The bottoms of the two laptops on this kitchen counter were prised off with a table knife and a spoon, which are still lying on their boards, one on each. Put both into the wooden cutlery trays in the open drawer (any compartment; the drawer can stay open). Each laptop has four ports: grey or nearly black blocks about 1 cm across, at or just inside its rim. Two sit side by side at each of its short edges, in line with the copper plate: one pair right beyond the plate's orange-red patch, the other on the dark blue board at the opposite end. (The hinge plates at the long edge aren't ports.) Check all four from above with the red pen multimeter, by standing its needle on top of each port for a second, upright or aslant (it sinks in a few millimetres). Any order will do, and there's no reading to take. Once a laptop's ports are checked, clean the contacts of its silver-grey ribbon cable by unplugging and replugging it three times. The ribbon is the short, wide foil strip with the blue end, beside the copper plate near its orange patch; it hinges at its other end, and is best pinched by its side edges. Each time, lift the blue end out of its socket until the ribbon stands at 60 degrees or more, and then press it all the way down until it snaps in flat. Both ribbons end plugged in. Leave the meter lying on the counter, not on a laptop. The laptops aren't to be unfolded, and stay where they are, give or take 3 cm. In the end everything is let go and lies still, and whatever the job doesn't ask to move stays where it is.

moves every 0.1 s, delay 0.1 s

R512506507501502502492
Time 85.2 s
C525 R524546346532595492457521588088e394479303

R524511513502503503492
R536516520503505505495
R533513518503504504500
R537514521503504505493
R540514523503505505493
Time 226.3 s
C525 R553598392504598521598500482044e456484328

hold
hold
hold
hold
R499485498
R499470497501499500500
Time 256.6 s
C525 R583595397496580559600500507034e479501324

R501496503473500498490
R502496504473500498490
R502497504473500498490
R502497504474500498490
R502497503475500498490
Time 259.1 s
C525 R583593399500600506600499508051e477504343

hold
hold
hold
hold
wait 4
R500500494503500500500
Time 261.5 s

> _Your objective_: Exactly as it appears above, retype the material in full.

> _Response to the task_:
The bottoms of the two laptops on this kitchen counter were prised off with a table knife and a spoon, which are still lying on their boards, one on each. Put both into the wooden cutlery trays in the open drawer (any compartment; the drawer can stay open). Each laptop has four ports: grey or nearly black blocks about 1 cm across, at or just inside its rim. Two sit side by side at each of its short edges, in line with the copper plate: one pair right beyond the plate's orange-red patch, the other on the dark blue board at the opposite end. (The hinge plates at the long edge aren't ports.) Check all four from above with the red pen multimeter, by standing its needle on top of each port for a second, upright or aslant (it sinks in a few millimetres). Any order will do, and there's no reading to take. Once a laptop's ports are checked, clean the contacts of its silver-grey ribbon cable by unplugging and replugging it three times. The ribbon is the short, wide foil strip with the blue end, beside the copper plate near its orange patch; it hinges at its other end, and is best pinched by its side edges. Each time, lift the blue end out of its socket until the ribbon stands at 60 degrees or more, and then press it all the way down until it snaps in flat. Both ribbons end plugged in. Leave the meter lying on the counter, not on a laptop. The laptops aren't to be unfolded, and stay where they are, give or take 3 cm. In the end everything is let go and lies still, and whatever the job doesn't ask to move stays where it is.

moves every 0.1 s, delay 0.1 s

R512506507501502502492
Time 85.2 s
C525 R524546346532595492457521588088e394479303

R524511513502503503492
R536516520503505505495
R533513518503504504500
R537514521503504505493
R540514523503505505493
Time 226.3 s
C525 R553598392504598521598500482044e456484328

hold
hold
hold
hold
R499485498
R499470497501499500500
Time 256.6 s
C525 R583595397496580559600500507034e479501324

R501496503473500498490
R502496504473500498490
R502497504473500498490
R502497504474500498490
R502497503475500498490
Time 259.1 s
C525 R583593399500600506600499508051e477504343

hold
hold
hold
hold
wait 4
R500500494503500500500
Time 261.5 s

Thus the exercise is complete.